Hm? Those aren't out of sync? TS_PREV_INC is the relevant factor/divisor to round to MAX_TIMESTAMP_PRECISION here. It'd be nicer if that were explicit in the code by defining TS_PREV_INC based on MAX_TIMESTAMP_PRECISION, sure, but they're in sync. It's just not that trivial to state in C. But they're in sync. Note also that TS_PREC_INV really is just an implementation detail for TSROUND(), it's not used elsewhere. These days we'd just write this in an static inline function, in all likelihood.


>Common != universal. It's known up until someone doesn't know it.

Someone might also not know what a timestamp is, or a UNIX timestamp at least, so there's that.

>We have pretty powerful autocompletes, let use them instead, or just lose 3 seconds writing the 10 letters, it won't be so bad.

The problem with the above idea is that it implies "spelling it out fully == better". Which is not necessarily the case, long variable names can make code hard to follow and verbose. Ask the Java community...
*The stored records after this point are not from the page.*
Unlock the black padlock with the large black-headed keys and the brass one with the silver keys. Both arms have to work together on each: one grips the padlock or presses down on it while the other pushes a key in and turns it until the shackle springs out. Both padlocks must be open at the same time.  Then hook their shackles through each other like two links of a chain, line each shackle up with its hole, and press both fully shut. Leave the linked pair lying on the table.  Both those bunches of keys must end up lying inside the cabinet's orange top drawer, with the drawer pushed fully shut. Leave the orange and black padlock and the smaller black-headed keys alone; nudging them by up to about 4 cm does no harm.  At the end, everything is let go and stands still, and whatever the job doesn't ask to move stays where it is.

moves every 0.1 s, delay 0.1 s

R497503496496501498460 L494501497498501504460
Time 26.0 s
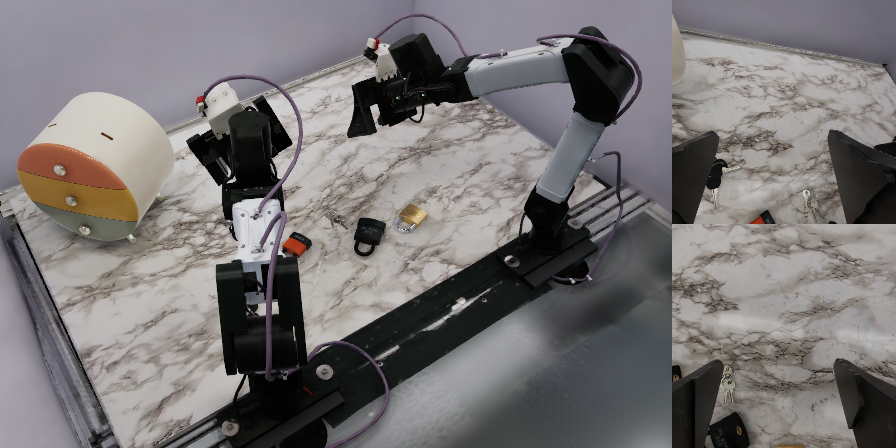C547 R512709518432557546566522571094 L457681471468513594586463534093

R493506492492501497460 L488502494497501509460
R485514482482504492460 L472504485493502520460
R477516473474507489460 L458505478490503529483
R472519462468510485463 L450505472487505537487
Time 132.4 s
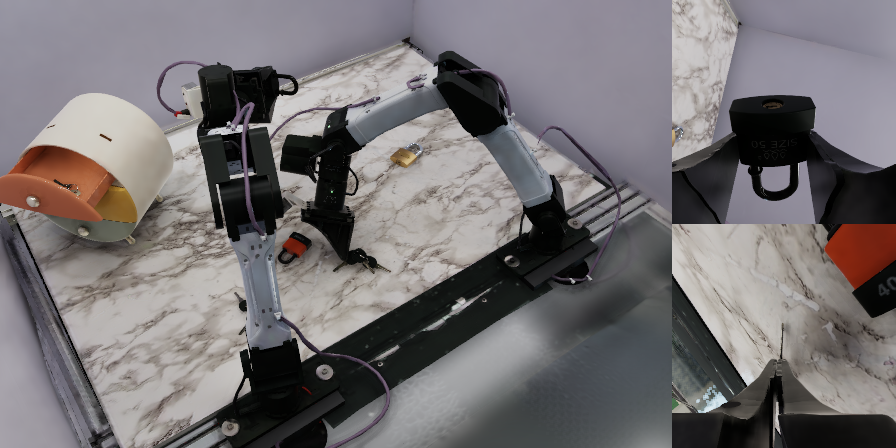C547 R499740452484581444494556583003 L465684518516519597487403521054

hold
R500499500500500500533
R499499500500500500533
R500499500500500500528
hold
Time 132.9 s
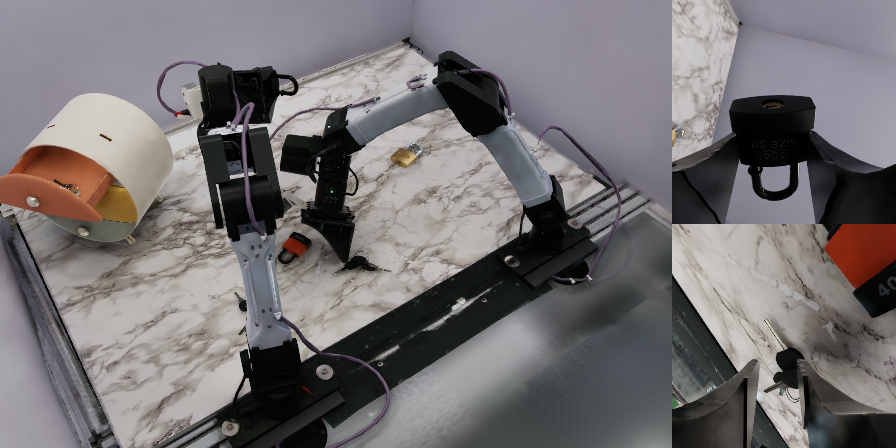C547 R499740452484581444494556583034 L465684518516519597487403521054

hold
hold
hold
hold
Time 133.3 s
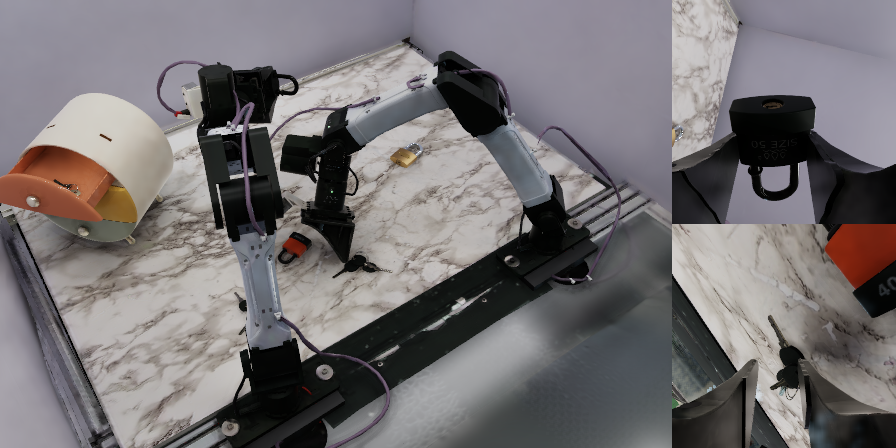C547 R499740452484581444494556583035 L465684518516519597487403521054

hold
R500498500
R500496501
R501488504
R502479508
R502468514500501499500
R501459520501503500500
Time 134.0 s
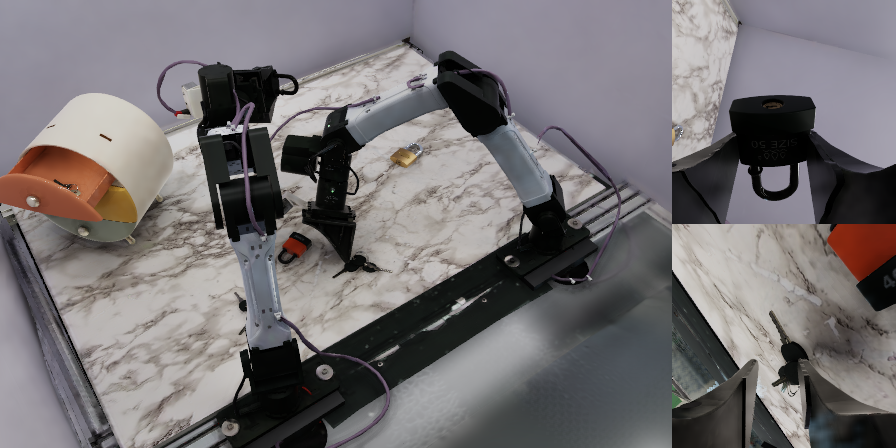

> For me, comments should only be needed when something isn't clear. Defining what isn't clear is hard to determine for sure, but that's one thing for which code review helps quite a bit.

Totally agree. Comments should be limited to sections in which the code is unexpected. For example, for a workaround for a bug in another part of the system. That you should comment because if the bug is ever fixed someone reading the code will understand why it looks wonky.

I don't agree with acronyms. They are fine to use as long as you are consistent. For example, if you write "ts" in one place, you can't write "timestamp", "tstamp", "tstmp" for the same data in some other code. In my code, I always use "n" for "length". Since I'm consistent about it, and ever use "n" for anything else, it doesn't make the code harder to read.


> If it was named TIMESTAMP_ROUND, I wouldn't need to know "Round off to MAX_TIMESTAMP_PRECISION decimal places."

With only the name, how would you know how many decimal places? The comment isn't wrong/out of date here btw.


> With only the name, how would you know how many decimal places

I'm not saying the name is wrong because of the comment, I'm saying it's wrong because of the usage of the acronym.

> The comment isn't wrong/out of date here btw.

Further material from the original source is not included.